Although we have primarily been working in react mode, we realize the importance of starting to plan an exit strategy from our current status that considers the safety of personnel as well as the security of returning to our familiar roles and routines. We are in communication with central leadership about many of the questions you are undoubtedly having about the resource impact from this abrupt shut down of operations. We will continue to update our research continuity website with resources available to our research community and we will stay in touch via email. We will also begin considering what the re-entry phase may look like, and provide communication about these thoughts and policy development that is underway as processes begin to unfold.
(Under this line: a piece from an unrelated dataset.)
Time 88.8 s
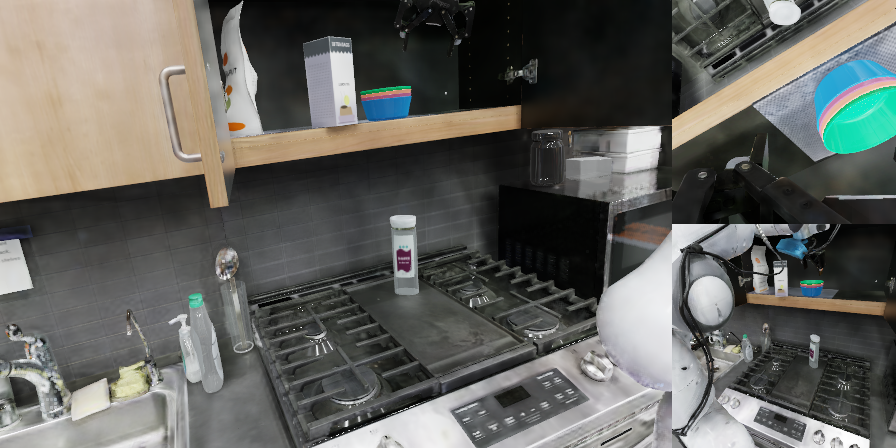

The COVID pandemic has been characterized as a ‘black swan’ event- an unpredictable, rare event with severe consequences that, in hindsight, was completely predictable. These events alter the course of history, often with the outcome of an enhanced period of innovation. As we begin the upslope from the shutdown, we will very likely find new opportunities that will provide unprecedented opportunities for scientific impact and unprecedented creativity. Our office will be poised to assist you with this transition when the time comes for this reentry to our new world.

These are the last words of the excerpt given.